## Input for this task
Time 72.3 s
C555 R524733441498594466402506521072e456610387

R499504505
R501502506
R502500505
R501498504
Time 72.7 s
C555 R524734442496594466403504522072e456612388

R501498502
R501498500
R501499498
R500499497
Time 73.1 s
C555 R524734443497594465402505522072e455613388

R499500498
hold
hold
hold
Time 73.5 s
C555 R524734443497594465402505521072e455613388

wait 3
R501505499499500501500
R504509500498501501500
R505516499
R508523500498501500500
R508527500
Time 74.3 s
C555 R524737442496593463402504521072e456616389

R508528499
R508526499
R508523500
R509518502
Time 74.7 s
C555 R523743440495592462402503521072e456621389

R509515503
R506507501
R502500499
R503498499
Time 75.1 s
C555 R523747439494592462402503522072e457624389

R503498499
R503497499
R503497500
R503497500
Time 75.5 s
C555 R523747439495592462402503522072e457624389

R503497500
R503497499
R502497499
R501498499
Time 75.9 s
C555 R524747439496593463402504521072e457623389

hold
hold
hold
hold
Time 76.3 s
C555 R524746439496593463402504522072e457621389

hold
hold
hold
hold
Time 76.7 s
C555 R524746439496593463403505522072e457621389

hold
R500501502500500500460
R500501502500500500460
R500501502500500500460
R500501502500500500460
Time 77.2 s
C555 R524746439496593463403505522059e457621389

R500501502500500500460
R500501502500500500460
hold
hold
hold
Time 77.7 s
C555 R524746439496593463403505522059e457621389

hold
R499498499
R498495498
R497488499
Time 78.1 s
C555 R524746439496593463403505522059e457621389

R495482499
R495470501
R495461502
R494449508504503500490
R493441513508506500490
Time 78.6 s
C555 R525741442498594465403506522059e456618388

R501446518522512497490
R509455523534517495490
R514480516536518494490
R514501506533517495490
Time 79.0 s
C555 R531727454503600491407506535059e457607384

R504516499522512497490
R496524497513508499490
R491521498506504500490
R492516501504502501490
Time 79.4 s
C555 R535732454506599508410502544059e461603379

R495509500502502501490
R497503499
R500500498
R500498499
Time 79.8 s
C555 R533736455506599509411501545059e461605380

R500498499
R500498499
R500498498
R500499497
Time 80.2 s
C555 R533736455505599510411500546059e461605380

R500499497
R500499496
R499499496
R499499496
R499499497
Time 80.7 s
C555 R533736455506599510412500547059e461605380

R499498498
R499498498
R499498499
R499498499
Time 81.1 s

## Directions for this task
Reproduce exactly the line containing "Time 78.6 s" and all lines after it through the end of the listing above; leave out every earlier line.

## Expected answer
Time 78.6 s
C555 R525741442498594465403506522059e456618388

R501446518522512497490
R509455523534517495490
R514480516536518494490
R514501506533517495490
Time 79.0 s
C555 R531727454503600491407506535059e457607384

R504516499522512497490
R496524497513508499490
R491521498506504500490
R492516501504502501490
Time 79.4 s
C555 R535732454506599508410502544059e461603379

R495509500502502501490
R497503499
R500500498
R500498499
Time 79.8 s
C555 R533736455506599509411501545059e461605380

R500498499
R500498499
R500498498
R500499497
Time 80.2 s
C555 R533736455505599510411500546059e461605380

R500499497
R500499496
R499499496
R499499496
R499499497
Time 80.7 s
C555 R533736455506599510412500547059e461605380

R499498498
R499498498
R499498499
R499498499
Time 81.1 s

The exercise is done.